Uitspraak
RECHTBANK ROTTERDAM
1.De procedure
- het verzoekschrift (ontvangen op 12 oktober 2023), met bijlagen;
- het antwoord, met bijlagen;
- de spreekaantekeningen van Marcan;
- de spreekaantekeningen van [verweerster] .
Rechtbank Rotterdam
In deze zaak heeft de kantonrechter van de Rechtbank Rotterdam op 16 april 2024 uitspraak gedaan in een verzoek van Marcan Vastgoed B.V. om een voorlopig deskundigenbericht te gelasten. Marcan, vertegenwoordigd door mr. Th.C. Visser, verzocht om onderzoek naar de boekhoudkundige stukken van de verweerster, die zij beschuldigde van het indienen van onjuiste financiële gegevens in een eerdere procedure over coronakorting. Marcan stelde dat deze onjuistheden schade voor haar betekenden en dat er mogelijk sprake was van misbruik van procesrecht door de verweerster.
De verweerster, vertegenwoordigd door mr. E.P.J. Verweij, betwistte het verzoek en stelde dat Marcan al eerder had aangegeven dat de financiële stukken onjuist waren, en dat dit al in eerdere rechtszaken was behandeld. De kantonrechter oordeelde dat het verzoek van Marcan niet voldoende onderbouwd was en dat er zwaarwichtig bezwaar bestond tegen het verzoek. De rechter concludeerde dat Marcan onvoldoende belang had bij het verzoek, omdat de eerdere uitspraken gezag van gewijsde hadden gekregen en er geen nieuwe rechtsvordering kon worden ingesteld.

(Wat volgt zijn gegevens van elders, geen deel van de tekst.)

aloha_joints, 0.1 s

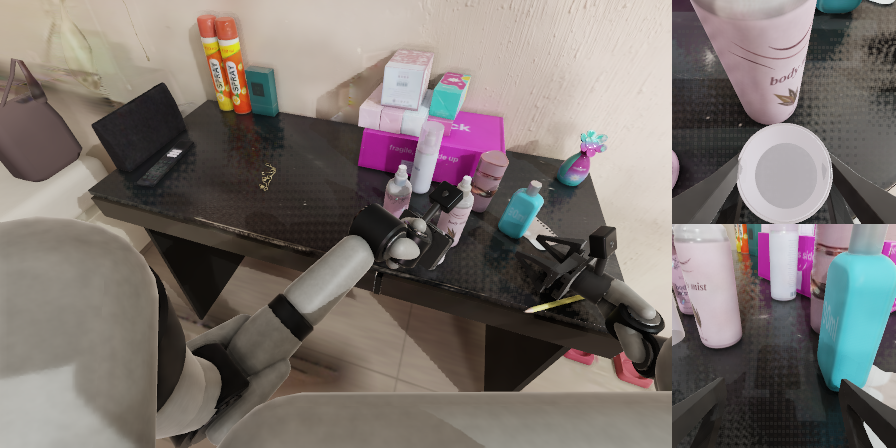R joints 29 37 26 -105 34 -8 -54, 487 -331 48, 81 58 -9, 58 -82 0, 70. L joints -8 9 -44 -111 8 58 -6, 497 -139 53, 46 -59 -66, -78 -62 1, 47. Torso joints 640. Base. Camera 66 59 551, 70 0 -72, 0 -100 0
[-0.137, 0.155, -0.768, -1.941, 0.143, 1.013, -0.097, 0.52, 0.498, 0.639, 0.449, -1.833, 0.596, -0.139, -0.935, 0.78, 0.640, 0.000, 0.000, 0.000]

De kantonrechter wees het verzoek af en veroordeelde Marcan in de proceskosten, die aan de kant van de verweerster werden begroot op € 813,-. De beschikking werd uitvoerbaar bij voorraad verklaard. Deze uitspraak benadrukt het belang van een goede procesorde en de noodzaak voor partijen om hun stellingen voldoende te onderbouwen in civiele procedures.